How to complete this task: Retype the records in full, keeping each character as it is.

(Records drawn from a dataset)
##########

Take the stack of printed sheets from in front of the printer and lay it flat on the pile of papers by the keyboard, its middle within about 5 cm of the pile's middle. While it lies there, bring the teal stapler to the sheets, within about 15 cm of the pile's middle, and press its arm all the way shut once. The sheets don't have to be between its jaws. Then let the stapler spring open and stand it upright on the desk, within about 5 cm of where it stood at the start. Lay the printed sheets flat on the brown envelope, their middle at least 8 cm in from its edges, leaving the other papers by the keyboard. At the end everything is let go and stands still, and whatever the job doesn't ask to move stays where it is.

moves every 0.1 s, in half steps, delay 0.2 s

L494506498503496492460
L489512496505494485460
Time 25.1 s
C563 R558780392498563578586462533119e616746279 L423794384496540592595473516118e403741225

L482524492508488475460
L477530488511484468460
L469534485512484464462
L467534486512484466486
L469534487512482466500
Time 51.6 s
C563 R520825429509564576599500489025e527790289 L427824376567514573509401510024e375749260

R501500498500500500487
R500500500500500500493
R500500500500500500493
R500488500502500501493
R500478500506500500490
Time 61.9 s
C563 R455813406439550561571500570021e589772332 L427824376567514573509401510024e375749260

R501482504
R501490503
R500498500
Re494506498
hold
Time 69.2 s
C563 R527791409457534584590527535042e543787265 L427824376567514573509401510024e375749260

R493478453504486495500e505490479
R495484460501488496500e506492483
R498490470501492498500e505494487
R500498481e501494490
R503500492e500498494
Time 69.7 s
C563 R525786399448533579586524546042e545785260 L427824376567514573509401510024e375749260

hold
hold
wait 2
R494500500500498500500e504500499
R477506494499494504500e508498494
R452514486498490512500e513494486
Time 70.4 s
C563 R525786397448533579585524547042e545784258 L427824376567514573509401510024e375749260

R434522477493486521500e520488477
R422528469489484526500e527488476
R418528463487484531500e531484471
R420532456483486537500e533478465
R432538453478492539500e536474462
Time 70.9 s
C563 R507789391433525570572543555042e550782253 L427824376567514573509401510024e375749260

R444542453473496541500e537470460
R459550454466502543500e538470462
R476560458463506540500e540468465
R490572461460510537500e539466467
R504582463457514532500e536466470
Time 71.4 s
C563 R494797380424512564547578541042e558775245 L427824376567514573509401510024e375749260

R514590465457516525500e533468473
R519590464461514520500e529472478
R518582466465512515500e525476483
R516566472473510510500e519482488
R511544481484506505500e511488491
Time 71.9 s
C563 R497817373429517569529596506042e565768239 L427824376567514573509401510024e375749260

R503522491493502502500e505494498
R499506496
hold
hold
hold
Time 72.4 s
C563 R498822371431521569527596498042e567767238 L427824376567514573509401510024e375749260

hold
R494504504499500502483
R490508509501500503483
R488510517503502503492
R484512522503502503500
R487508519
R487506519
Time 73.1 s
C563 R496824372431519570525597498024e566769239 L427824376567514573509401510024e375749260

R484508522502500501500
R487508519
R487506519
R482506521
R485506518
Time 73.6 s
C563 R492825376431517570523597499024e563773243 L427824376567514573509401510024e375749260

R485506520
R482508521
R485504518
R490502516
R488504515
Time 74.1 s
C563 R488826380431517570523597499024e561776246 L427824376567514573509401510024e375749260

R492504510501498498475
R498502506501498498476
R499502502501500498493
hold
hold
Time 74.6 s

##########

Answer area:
Take the stack of printed sheets from in front of the printer and lay it flat on the pile of papers by the keyboard, its middle within about 5 cm of the pile's middle. While it lies there, bring the teal stapler to the sheets, within about 15 cm of the pile's middle, and press its arm all the way shut once. The sheets don't have to be between its jaws. Then let the stapler spring open and stand it upright on the desk, within about 5 cm of where it stood at the start. Lay the printed sheets flat on the brown envelope, their middle at least 8 cm in from its edges, leaving the other papers by the keyboard. At the end everything is let go and stands still, and whatever the job doesn't ask to move stays where it is.

moves every 0.1 s, in half steps, delay 0.2 s

L494506498503496492460
L489512496505494485460
Time 25.1 s
C563 R558780392498563578586462533119e616746279 L423794384496540592595473516118e403741225

L482524492508488475460
L477530488511484468460
L469534485512484464462
L467534486512484466486
L469534487512482466500
Time 51.6 s
C563 R520825429509564576599500489025e527790289 L427824376567514573509401510024e375749260

R501500498500500500487
R500500500500500500493
R500500500500500500493
R500488500502500501493
R500478500506500500490
Time 61.9 s
C563 R455813406439550561571500570021e589772332 L427824376567514573509401510024e375749260

R501482504
R501490503
R500498500
Re494506498
hold
Time 69.2 s
C563 R527791409457534584590527535042e543787265 L427824376567514573509401510024e375749260

R493478453504486495500e505490479
R495484460501488496500e506492483
R498490470501492498500e505494487
R500498481e501494490
R503500492e500498494
Time 69.7 s
C563 R525786399448533579586524546042e545785260 L427824376567514573509401510024e375749260

hold
hold
wait 2
R494500500500498500500e504500499
R477506494499494504500e508498494
R452514486498490512500e513494486
Time 70.4 s
C563 R525786397448533579585524547042e545784258 L427824376567514573509401510024e375749260

R434522477493486521500e520488477
R422528469489484526500e527488476
R418528463487484531500e531484471
R420532456483486537500e533478465
R432538453478492539500e536474462
Time 70.9 s
C563 R507789391433525570572543555042e550782253 L427824376567514573509401510024e375749260

R444542453473496541500e537470460
R459550454466502543500e538470462
R476560458463506540500e540468465
R490572461460510537500e539466467
R504582463457514532500e536466470
Time 71.4 s
C563 R494797380424512564547578541042e558775245 L427824376567514573509401510024e375749260

R514590465457516525500e533468473
R519590464461514520500e529472478
R518582466465512515500e525476483
R516566472473510510500e519482488
R511544481484506505500e511488491
Time 71.9 s
C563 R497817373429517569529596506042e565768239 L427824376567514573509401510024e375749260

R503522491493502502500e505494498
R499506496
hold
hold
hold
Time 72.4 s
C563 R498822371431521569527596498042e567767238 L427824376567514573509401510024e375749260

hold
R494504504499500502483
R490508509501500503483
R488510517503502503492
R484512522503502503500
R487508519
R487506519
Time 73.1 s
C563 R496824372431519570525597498024e566769239 L427824376567514573509401510024e375749260

R484508522502500501500
R487508519
R487506519
R482506521
R485506518
Time 73.6 s
C563 R492825376431517570523597499024e563773243 L427824376567514573509401510024e375749260

R485506520
R482508521
R485504518
R490502516
R488504515
Time 74.1 s
C563 R488826380431517570523597499024e561776246 L427824376567514573509401510024e375749260

R492504510501498498475
R498502506501498498476
R499502502501500498493
hold
hold
Time 74.6 s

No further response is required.